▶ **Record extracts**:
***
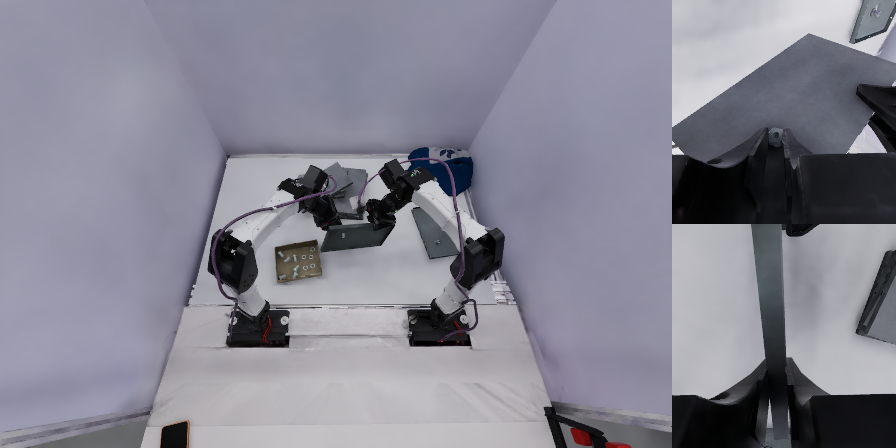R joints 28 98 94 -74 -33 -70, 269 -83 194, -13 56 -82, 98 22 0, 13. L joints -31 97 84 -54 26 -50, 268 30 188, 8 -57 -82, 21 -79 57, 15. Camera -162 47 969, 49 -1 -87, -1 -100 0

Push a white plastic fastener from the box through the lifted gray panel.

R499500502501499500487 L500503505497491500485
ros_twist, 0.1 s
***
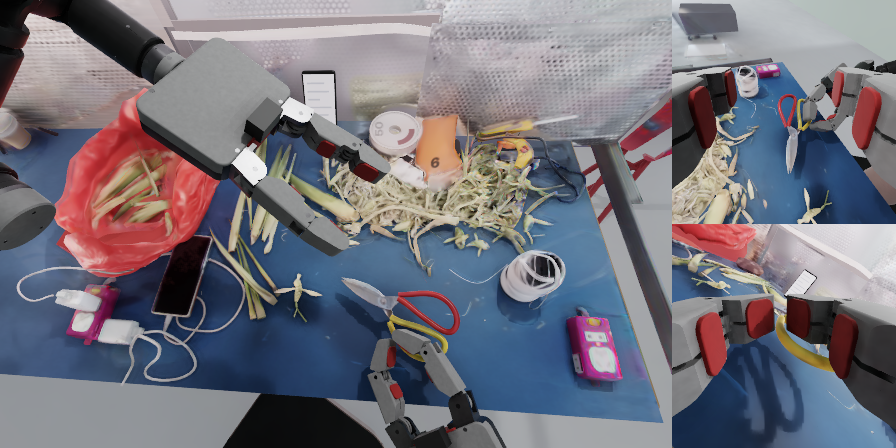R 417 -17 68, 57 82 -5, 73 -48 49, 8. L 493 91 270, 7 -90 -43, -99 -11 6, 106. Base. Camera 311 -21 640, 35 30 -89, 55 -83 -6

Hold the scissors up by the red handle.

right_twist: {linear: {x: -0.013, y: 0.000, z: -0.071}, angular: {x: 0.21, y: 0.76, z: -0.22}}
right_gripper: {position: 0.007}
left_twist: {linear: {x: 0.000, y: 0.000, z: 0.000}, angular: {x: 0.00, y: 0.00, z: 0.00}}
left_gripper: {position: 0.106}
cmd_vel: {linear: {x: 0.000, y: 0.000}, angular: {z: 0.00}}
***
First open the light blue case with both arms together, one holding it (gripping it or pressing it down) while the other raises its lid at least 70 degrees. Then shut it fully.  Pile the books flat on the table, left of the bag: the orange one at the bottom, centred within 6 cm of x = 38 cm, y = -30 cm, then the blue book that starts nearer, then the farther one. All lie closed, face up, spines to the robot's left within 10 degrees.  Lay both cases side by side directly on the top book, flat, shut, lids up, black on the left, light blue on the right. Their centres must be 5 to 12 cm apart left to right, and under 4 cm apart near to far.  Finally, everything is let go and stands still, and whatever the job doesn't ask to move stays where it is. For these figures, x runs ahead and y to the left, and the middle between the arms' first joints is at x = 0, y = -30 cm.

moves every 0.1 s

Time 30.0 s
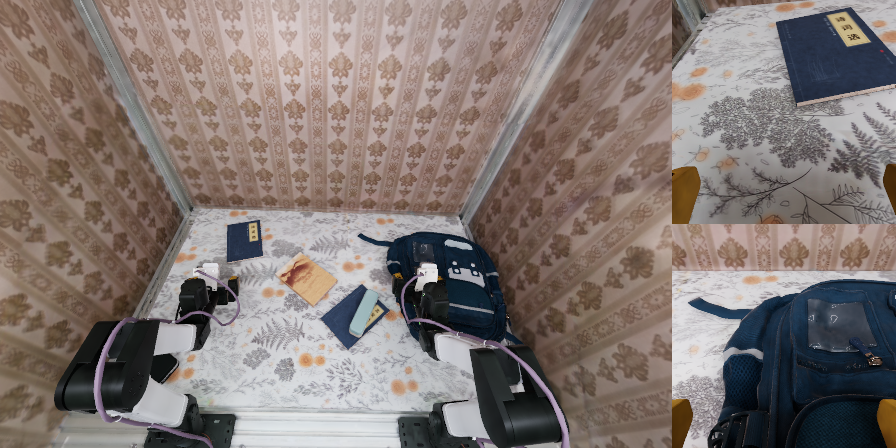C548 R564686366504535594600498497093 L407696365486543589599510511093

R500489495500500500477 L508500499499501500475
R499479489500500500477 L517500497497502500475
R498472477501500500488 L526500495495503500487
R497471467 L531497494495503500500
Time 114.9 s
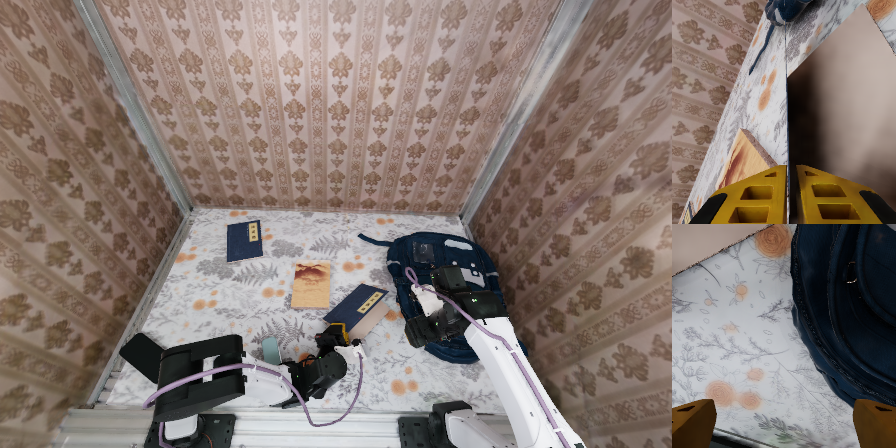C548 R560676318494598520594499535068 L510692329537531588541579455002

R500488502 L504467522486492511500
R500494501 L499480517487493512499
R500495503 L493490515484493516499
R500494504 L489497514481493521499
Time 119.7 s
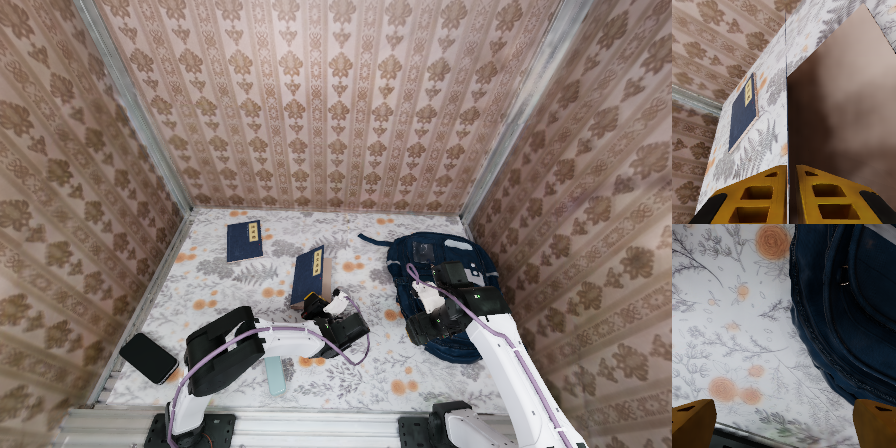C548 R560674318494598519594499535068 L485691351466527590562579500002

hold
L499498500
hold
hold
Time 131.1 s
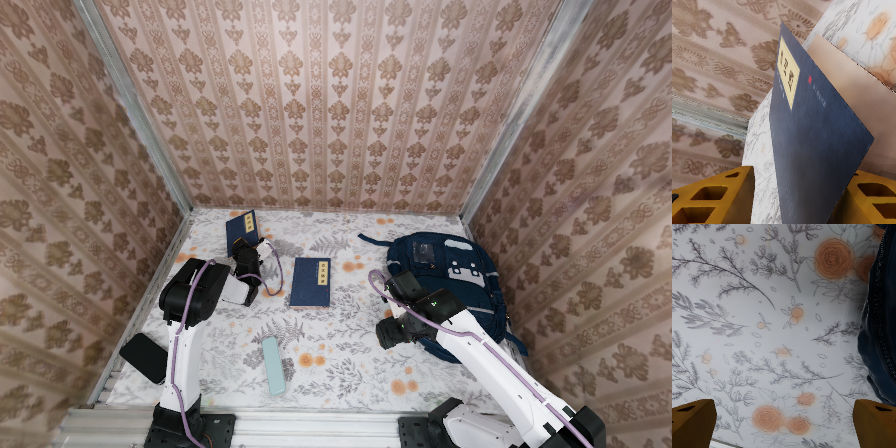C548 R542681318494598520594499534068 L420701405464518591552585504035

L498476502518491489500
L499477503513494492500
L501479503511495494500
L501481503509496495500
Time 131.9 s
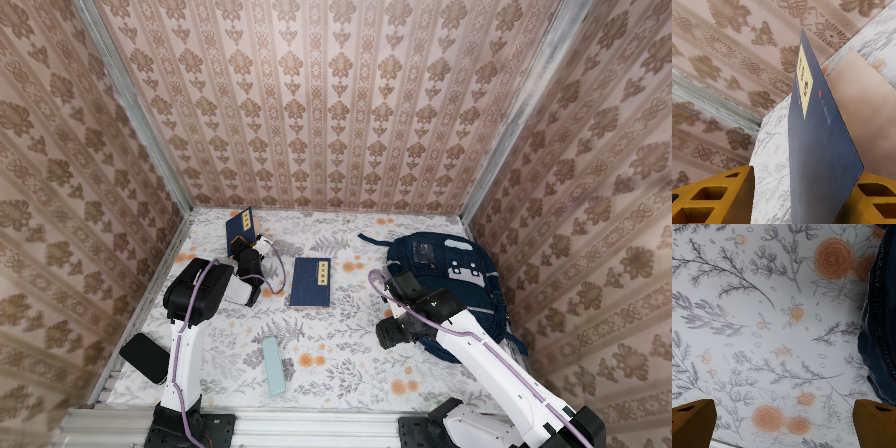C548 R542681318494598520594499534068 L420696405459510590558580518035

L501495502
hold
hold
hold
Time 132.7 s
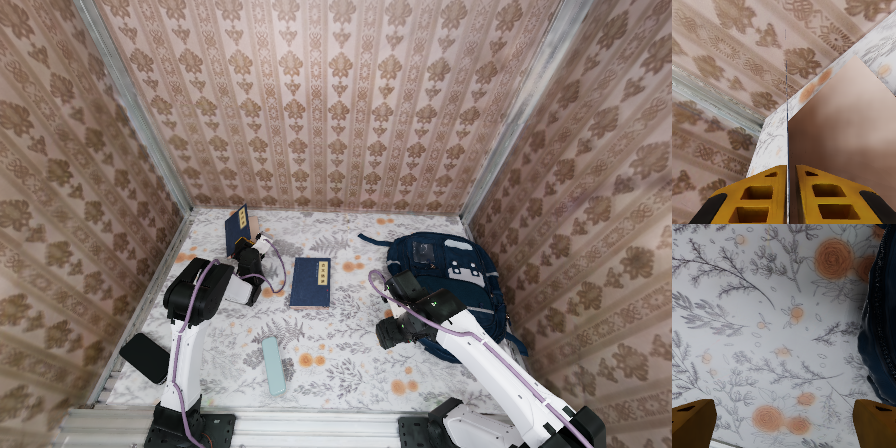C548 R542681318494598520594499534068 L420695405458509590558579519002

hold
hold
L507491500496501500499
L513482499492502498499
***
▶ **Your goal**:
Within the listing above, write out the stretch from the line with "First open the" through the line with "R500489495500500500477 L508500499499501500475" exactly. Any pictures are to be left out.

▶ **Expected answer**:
First open the light blue case with both arms together, one holding it (gripping it or pressing it down) while the other raises its lid at least 70 degrees. Then shut it fully.  Pile the books flat on the table, left of the bag: the orange one at the bottom, centred within 6 cm of x = 38 cm, y = -30 cm, then the blue book that starts nearer, then the farther one. All lie closed, face up, spines to the robot's left within 10 degrees.  Lay both cases side by side directly on the top book, flat, shut, lids up, black on the left, light blue on the right. Their centres must be 5 to 12 cm apart left to right, and under 4 cm apart near to far.  Finally, everything is let go and stands still, and whatever the job doesn't ask to move stays where it is. For these figures, x runs ahead and y to the left, and the middle between the arms' first joints is at x = 0, y = -30 cm.

moves every 0.1 s

Time 30.0 s
C548 R564686366504535594600498497093 L407696365486543589599510511093

R500489495500500500477 L508500499499501500475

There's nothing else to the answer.